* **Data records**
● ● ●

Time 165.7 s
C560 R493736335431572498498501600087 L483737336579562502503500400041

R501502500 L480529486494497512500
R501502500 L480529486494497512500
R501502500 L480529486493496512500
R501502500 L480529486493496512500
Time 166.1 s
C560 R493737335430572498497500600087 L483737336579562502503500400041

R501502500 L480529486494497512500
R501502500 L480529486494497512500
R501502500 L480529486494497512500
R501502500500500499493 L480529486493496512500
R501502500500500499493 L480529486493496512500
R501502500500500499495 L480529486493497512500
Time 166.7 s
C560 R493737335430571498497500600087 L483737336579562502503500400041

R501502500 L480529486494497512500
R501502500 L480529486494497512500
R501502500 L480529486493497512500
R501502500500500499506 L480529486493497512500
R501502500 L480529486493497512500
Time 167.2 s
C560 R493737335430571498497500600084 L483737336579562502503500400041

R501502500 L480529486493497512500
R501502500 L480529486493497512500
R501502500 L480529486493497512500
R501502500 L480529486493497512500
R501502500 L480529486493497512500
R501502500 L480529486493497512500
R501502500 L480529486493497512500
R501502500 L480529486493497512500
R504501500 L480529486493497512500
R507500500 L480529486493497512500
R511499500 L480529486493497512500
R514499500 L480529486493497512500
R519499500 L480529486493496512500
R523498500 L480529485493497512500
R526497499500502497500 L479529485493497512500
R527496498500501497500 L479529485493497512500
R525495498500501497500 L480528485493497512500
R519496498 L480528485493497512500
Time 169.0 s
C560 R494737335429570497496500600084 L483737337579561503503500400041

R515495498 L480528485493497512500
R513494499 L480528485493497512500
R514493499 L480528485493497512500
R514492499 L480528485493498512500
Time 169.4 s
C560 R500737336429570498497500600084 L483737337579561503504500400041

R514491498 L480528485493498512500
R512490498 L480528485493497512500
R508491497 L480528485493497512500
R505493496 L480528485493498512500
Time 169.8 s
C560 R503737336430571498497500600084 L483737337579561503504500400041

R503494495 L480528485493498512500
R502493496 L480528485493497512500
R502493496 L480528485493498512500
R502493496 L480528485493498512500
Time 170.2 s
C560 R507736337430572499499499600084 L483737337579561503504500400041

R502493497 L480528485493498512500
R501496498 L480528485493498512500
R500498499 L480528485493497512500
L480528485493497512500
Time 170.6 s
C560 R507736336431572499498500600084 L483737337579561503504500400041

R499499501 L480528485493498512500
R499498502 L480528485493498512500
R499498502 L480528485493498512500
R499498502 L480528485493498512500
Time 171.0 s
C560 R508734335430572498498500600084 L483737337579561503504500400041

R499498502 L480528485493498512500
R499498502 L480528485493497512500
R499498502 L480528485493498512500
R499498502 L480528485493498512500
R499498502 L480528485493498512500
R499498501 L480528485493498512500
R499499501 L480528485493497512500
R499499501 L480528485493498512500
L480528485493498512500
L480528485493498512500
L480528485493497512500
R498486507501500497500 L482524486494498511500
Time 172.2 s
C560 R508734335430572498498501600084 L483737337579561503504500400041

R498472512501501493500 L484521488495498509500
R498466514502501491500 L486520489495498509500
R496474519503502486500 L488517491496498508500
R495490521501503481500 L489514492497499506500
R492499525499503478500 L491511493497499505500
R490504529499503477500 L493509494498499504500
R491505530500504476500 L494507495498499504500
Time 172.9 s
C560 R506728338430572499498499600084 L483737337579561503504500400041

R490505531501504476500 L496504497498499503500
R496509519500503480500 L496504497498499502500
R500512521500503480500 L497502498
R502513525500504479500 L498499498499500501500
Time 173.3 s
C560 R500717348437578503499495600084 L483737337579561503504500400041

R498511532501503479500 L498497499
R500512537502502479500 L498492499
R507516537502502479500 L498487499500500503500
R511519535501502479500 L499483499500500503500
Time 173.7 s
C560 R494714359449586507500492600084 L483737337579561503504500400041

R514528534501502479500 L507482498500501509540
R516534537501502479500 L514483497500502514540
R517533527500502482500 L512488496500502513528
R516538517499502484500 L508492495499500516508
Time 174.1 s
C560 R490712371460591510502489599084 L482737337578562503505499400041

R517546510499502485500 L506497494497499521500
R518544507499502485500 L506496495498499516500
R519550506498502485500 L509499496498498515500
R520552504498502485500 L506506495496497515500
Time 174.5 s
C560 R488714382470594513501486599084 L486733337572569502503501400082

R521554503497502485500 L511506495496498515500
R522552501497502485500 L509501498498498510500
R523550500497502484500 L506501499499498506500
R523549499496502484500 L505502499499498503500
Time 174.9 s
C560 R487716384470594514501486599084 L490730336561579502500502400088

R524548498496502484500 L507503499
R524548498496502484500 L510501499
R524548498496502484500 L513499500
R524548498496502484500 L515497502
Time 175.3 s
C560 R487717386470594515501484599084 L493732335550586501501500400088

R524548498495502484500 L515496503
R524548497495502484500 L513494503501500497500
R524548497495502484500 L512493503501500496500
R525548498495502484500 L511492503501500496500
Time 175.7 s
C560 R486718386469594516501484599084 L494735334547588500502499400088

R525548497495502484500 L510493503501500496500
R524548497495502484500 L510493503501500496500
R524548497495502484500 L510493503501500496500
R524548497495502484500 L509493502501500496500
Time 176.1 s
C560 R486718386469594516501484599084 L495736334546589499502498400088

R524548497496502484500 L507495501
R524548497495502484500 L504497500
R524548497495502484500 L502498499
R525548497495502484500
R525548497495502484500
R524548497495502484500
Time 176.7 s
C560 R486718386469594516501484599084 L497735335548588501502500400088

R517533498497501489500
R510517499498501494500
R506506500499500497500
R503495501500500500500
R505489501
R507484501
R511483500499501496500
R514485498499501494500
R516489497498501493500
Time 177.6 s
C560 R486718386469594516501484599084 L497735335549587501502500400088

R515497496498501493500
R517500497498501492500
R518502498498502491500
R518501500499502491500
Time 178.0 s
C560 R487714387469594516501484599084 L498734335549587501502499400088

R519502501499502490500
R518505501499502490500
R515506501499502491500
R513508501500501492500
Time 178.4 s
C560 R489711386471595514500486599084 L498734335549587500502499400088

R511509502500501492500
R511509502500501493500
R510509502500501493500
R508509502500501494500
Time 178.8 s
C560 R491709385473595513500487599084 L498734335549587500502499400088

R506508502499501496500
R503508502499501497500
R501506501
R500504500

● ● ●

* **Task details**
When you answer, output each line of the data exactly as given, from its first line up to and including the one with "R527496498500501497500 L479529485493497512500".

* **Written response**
Time 165.7 s
C560 R493736335431572498498501600087 L483737336579562502503500400041

R501502500 L480529486494497512500
R501502500 L480529486494497512500
R501502500 L480529486493496512500
R501502500 L480529486493496512500
Time 166.1 s
C560 R493737335430572498497500600087 L483737336579562502503500400041

R501502500 L480529486494497512500
R501502500 L480529486494497512500
R501502500 L480529486494497512500
R501502500500500499493 L480529486493496512500
R501502500500500499493 L480529486493496512500
R501502500500500499495 L480529486493497512500
Time 166.7 s
C560 R493737335430571498497500600087 L483737336579562502503500400041

R501502500 L480529486494497512500
R501502500 L480529486494497512500
R501502500 L480529486493497512500
R501502500500500499506 L480529486493497512500
R501502500 L480529486493497512500
Time 167.2 s
C560 R493737335430571498497500600084 L483737336579562502503500400041

R501502500 L480529486493497512500
R501502500 L480529486493497512500
R501502500 L480529486493497512500
R501502500 L480529486493497512500
R501502500 L480529486493497512500
R501502500 L480529486493497512500
R501502500 L480529486493497512500
R501502500 L480529486493497512500
R504501500 L480529486493497512500
R507500500 L480529486493497512500
R511499500 L480529486493497512500
R514499500 L480529486493497512500
R519499500 L480529486493496512500
R523498500 L480529485493497512500
R526497499500502497500 L479529485493497512500
R527496498500501497500 L479529485493497512500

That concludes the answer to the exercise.